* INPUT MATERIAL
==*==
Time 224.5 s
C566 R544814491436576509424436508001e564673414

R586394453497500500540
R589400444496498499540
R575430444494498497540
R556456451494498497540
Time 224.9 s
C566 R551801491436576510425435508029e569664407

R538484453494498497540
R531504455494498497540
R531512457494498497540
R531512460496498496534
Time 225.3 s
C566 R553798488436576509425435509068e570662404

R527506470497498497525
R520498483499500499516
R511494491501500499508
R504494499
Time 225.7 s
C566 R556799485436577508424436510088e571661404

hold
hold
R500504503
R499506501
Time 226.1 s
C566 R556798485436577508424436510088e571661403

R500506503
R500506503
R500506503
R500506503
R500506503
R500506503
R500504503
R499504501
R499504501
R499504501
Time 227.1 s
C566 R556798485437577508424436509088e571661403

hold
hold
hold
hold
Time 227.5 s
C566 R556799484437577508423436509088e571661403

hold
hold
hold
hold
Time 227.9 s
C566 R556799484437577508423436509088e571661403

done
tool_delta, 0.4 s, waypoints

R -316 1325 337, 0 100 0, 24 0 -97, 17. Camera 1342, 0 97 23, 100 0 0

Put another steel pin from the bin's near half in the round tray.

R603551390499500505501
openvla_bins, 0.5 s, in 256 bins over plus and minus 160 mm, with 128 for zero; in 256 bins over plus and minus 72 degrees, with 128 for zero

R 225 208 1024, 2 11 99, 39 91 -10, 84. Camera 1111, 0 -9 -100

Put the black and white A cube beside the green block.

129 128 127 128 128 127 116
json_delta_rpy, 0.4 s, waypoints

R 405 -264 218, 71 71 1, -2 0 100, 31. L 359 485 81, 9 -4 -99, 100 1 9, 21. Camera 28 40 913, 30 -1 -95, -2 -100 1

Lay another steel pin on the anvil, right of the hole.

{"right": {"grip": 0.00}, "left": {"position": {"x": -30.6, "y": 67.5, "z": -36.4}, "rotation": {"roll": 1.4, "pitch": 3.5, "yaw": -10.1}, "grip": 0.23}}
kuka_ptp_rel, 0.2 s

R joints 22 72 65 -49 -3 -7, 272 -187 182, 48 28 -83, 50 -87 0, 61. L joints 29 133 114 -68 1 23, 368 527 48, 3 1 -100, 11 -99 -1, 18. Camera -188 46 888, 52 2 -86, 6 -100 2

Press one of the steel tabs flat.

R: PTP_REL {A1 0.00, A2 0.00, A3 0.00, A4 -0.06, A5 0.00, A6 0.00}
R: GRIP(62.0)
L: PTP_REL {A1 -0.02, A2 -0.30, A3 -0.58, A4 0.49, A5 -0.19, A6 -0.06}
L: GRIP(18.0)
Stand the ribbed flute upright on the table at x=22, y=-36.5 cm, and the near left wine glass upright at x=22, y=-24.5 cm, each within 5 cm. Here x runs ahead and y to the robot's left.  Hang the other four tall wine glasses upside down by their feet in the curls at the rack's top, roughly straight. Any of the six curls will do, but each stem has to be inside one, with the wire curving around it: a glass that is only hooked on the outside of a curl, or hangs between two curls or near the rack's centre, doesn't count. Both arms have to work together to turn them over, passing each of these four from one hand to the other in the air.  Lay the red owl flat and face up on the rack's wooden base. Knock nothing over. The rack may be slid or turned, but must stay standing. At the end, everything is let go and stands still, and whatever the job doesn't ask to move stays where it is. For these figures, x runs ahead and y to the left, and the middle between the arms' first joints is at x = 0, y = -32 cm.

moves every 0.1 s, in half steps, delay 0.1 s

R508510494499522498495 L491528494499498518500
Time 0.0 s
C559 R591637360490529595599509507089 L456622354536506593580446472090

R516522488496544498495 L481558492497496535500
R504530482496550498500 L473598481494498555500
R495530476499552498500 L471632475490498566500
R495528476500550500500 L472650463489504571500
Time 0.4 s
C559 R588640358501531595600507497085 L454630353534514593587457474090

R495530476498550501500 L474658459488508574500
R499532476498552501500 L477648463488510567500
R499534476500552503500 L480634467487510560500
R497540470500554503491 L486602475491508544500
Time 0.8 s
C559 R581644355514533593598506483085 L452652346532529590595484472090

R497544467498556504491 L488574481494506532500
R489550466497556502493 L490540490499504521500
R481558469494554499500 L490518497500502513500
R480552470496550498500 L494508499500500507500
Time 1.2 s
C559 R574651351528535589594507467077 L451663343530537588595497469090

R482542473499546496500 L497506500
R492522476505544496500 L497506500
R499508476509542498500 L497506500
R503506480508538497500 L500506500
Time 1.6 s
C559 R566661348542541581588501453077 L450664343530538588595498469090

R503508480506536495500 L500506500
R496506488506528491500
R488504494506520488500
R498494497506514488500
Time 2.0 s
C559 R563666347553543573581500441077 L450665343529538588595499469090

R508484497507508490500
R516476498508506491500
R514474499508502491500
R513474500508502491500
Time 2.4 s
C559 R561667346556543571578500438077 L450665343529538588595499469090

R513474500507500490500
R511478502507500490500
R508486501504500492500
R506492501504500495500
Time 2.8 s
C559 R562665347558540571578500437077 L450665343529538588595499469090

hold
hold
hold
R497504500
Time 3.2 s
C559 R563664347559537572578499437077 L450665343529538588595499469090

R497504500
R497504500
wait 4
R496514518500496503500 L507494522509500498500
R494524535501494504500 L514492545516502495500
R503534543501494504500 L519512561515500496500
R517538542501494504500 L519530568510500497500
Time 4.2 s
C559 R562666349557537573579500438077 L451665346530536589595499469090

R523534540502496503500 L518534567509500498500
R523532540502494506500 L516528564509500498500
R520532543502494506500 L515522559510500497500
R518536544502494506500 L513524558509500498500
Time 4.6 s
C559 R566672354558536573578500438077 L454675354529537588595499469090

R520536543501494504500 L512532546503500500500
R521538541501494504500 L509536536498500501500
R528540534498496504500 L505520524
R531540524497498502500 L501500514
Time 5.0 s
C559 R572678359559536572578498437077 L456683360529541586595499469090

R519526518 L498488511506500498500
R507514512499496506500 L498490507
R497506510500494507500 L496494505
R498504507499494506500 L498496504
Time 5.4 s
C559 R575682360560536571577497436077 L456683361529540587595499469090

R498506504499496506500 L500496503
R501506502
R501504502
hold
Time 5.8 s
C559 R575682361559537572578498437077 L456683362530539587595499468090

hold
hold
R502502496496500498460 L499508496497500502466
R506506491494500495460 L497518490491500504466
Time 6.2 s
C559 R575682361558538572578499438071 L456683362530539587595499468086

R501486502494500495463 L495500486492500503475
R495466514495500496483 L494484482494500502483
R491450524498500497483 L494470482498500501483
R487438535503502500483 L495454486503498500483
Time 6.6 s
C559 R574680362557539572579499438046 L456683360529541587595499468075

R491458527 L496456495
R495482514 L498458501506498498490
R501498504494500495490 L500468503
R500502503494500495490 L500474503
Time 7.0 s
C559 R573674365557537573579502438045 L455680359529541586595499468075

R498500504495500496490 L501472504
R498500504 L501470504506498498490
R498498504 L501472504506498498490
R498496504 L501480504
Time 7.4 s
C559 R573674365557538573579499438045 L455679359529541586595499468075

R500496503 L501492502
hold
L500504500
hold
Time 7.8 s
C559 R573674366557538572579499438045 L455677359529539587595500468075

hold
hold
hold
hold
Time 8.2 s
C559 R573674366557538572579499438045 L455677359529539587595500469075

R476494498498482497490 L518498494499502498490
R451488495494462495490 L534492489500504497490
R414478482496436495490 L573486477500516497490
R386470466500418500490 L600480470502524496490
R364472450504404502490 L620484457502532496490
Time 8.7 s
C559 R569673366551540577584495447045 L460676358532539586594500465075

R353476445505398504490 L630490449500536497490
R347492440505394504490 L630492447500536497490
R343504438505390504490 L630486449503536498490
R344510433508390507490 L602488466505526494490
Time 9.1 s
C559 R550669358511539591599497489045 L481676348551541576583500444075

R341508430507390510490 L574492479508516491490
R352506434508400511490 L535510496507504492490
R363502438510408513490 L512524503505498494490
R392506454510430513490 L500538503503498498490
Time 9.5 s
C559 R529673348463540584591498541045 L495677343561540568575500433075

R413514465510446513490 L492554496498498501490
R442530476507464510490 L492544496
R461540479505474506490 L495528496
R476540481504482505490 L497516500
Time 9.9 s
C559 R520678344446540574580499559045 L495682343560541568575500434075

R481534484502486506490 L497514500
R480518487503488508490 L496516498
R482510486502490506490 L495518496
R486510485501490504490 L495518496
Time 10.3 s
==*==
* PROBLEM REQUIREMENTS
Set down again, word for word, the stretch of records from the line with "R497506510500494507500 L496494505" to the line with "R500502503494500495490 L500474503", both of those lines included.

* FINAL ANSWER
R497506510500494507500 L496494505
R498504507499494506500 L498496504
Time 5.4 s
C559 R575682360560536571577497436077 L456683361529540587595499469090

R498506504499496506500 L500496503
R501506502
R501504502
hold
Time 5.8 s
C559 R575682361559537572578498437077 L456683362530539587595499468090

hold
hold
R502502496496500498460 L499508496497500502466
R506506491494500495460 L497518490491500504466
Time 6.2 s
C559 R575682361558538572578499438071 L456683362530539587595499468086

R501486502494500495463 L495500486492500503475
R495466514495500496483 L494484482494500502483
R491450524498500497483 L494470482498500501483
R487438535503502500483 L495454486503498500483
Time 6.6 s
C559 R574680362557539572579499438046 L456683360529541587595499468075

R491458527 L496456495
R495482514 L498458501506498498490
R501498504494500495490 L500468503
R500502503494500495490 L500474503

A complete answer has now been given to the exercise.